During the war Durutti told his followers 'We are not in the least afraid of ruins. We are going to inherit the earth; there is not the slightest doubt about that. The bourgeoisie might blast and ruin it's own world before it leaves the stage of history. We carry a new world here, in our hearts.' Which is quite inspiring isn't it. The anarchists refused to join the Republican government- they didn't believe in government, a philosophy which contributed to divisions among the left and let the Stalin-directed communists take the reins, and Franco take power in 1939.


There's a Spanish Civil War re-enactment society called La Columna I found while idling on the net. I'm just happy such a thing exists. You can find them here-



I'm not sure I'm going to spend my weekends dressed in 1930s clothing, digging trenches and pretending to shoot fascists. But maybe I'm just not ready yet.

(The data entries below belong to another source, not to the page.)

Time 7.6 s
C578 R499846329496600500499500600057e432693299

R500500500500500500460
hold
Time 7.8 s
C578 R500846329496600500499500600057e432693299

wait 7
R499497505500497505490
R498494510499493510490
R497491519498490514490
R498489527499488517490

On to the music. Vini Reilly's band The Durutti Column have been releasing records since the late seventies, first on Factory, managed and named by Tony Wilson. Wilson took the name from a 60s Situationist poster. From their first album The Return Of The Durutti Column this is Sketch For Winter, produced by Martin Hannett. Wonder what Buenaventura Durutti would have made of the band named after him.


Sunday 3 October 2010

Sandpaper Blues


The Durutti Column's Sketch For Summer (from the first Durutti Column album, titled Return of The Durutti Column) is as cool a piece of post-punk, instrumental, Factory music as you're going to hear. The guitar's all Vini Reilly, everything else is Martin Hannett. Not sure it's too appropriate on a day we've had several inches of rain, but it makes the thought of Monday and work a little easier to deal with.

The Return Of The Durutti Column was issued first time round in a sandpaper sleeve, so that over time it would destroy the rest of your record collection. Factory legend has it a number of them were hand-glued by members of Joy Division for some extra cash, and that Ian Curtis did most of the glueing while the others watched a porn film. If it isn't true, it should be.